5° Doldurulamayan Boşluk

18 4 0
                                    

vega - ankara

Oops! Bu görüntü içerik kurallarımıza uymuyor. Yayımlamaya devam etmek için görüntüyü kaldırmayı ya da başka bir görüntü yüklemeyi deneyin.

vega - ankara

⋆꙳•̩̩͙❅*̩̩͙‧͙ ‧͙*̩̩͙❆ ͙͛ ˚₊⋆

"Yaa haksızlık yapıyorsun!" Kestane saçlı çocuk sırtındaki soğuklukla refleks olarak çığlık atmıştı.

"Hani birbirimize atmak yoktu?" O sinirle söylerken sarışın çocuğun kıkırdamaları, büzdüğü dudaklarından sert bir nefes çıkmasına neden olmuştu. Arkasına döneceği anda sarışın çocuk kolunu tutmuştu. "Tamam gitme, özür dilerim." Çocuk pişmanlıkla kalbini çarptıran çocuğa bakmıştı.

Kollarını etrafına sararak biraz da olsun onu ısıtmaya çalışırken karın dondurucu soğuğuna karşın hapşırmıştı. Sarışın kafasını diğerinin boynundan kaldırmış yüzüne kitlenmişti. Zaten hep kırmızı olan dudakları daha da kızarmış, bembeyaz temiz cildinde en dikkat çeken şey olmuştu.

"Isındım, artık kardan adamı bitirelim" kestane saçlı utançla söylediğinde ikisinin kalp temposu eşitlenmiş gibiydi. Çocuk sarışının kızarmış yanaklarını soğuktan sanacağını bilerek yerdeki büyük küreyi yuvarlamaya devam etmişti.

❄️

Kapı çaldığında Soobin, Yeonjun'un kollarından ayrılarak kapıya doğru ilerlemişti.

Kaç gündür göz teması bile kurmak istemediği arkadaşıyla göz göze geldiğinde onu ne kadar özlediğini farketti. İkiside birbirine kaygıyla bakarken içeriye giren soğuk hava uzun çocuğu üşütmüş ve akradaşını bileğinden tutarak içeri almıştı.

İlk adımı yaparak sarıldığında Beomgyu'nun da ne kadar üşüdüğünü farketmişti.

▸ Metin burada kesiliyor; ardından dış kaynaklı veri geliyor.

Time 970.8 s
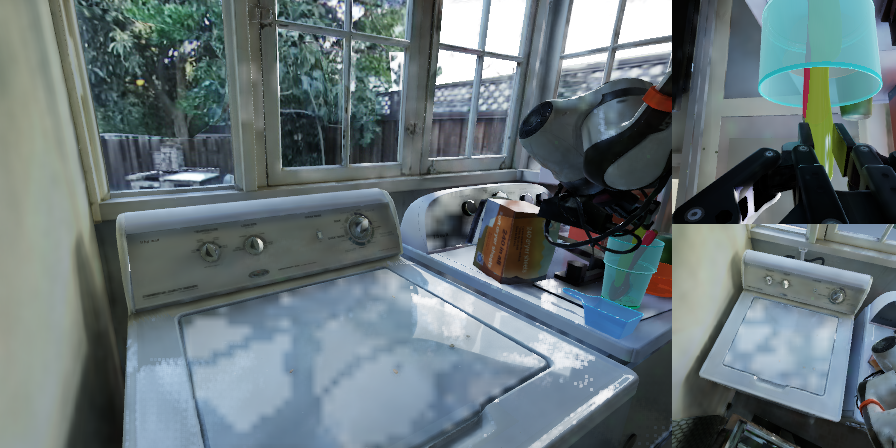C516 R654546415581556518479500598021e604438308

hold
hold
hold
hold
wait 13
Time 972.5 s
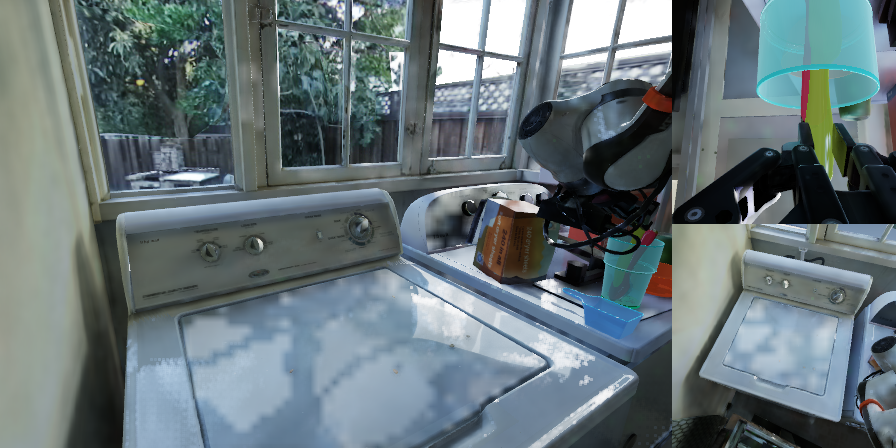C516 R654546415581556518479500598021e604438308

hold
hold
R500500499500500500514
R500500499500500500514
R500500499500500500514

"Buz gibi olmuşsun içeride kalorifere yaslan." Karşısındaki çocuğun kızarmış burnunu parmakları arasına almıştı şakacı bir şekilde. Beomgyu kıkırdarken Yeonjun'a selam vermiş ve ısınmak için Soobin'in kahvesinden gizlice bir yudum almıştı.

"Yah Choi Beomgyu neden kahvemden içiyorsun!?"

Yakalandığında utanmaz bir şekilde öpücük atmıştı karşısındaki çocuğa. "Senin için ablama yalakalık yapmak zorunda kaldım aşkım bana bir öpücüğü bile çok mu görüyorsun?" Usulca uzun çocuğun kucağına tırmanırken salonun kapısından gelen boğaz temizleme sesi ile başını hızlıca oraya çevirmişti.

"Senin ne işin var burda?" Sarışının sesindeki rahatsızlık çocuğu ne kadar kırsa da bir şey dememiş lafı Yeonjun'a bırakmıştı.

"Arkadaşımla böyle konuşma." Sert sesinin Taehyun'u ürküttüğünü bildiği için çok fazla bu ses tonunu kullanmazdı. Fakat sınırını çoktan aşmıştı. Salondaki gerginlik Taehyun'un yutkunup odasına tekrar dönmesiyle son bulmuştu.

Gitmeden önce Beomgyu'ya verdiği nefret dolu bakışın etkisi ise geçmemişti.

"Ee sen beni neden çağırdın?" Soobin'e doğru konuştuğunda Soobin göz devirmiş, Yeonjun'un elini sıkmıştı yavaşça. "Taehyun hayatımda tanıdığım en huysuz kişi olabilir. Belki seninle tanışır, biraz durulur diye düşünmüştüm ama siz zaten birbirinizi tanıyorsunuz sanırım."

Sesi daha çok soru sorar gibi gelirken uzun saçlı Taehyun'un kendisiyle tanışmaya, konuşmaya hatta görmeye tahammülü olmadığını çoktan kabullenmişti. Ama buna rağmen çocuktaki ilgi çekiciliği reddedemiyor, her seferinde ona çekildiğini hissediyordu.

***

Karanlık sokaklar, artık donuk bir buz kütlesine dönen, yumuşaklığından eser kalmayan kar.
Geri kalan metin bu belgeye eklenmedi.